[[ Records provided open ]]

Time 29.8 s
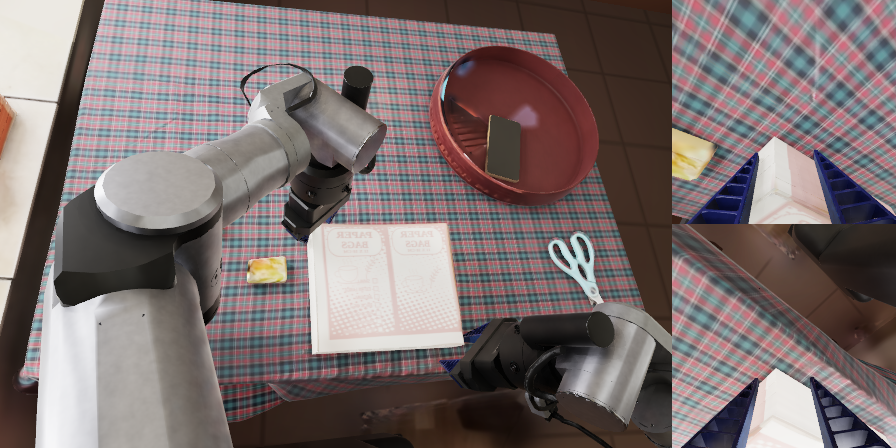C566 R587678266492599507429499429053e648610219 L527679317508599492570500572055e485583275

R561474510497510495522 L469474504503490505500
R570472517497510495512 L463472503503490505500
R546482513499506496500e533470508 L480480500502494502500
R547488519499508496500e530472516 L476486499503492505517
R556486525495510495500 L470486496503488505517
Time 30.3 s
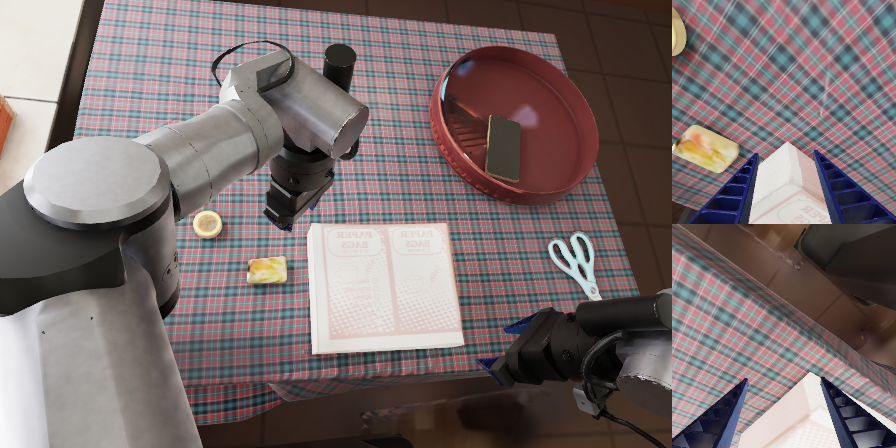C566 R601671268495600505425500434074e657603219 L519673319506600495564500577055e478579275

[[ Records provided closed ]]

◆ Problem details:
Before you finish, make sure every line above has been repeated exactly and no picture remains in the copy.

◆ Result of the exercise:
Time 29.8 s
C566 R587678266492599507429499429053e648610219 L527679317508599492570500572055e485583275

R561474510497510495522 L469474504503490505500
R570472517497510495512 L463472503503490505500
R546482513499506496500e533470508 L480480500502494502500
R547488519499508496500e530472516 L476486499503492505517
R556486525495510495500 L470486496503488505517
Time 30.3 s
C566 R601671268495600505425500434074e657603219 L519673319506600495564500577055e478579275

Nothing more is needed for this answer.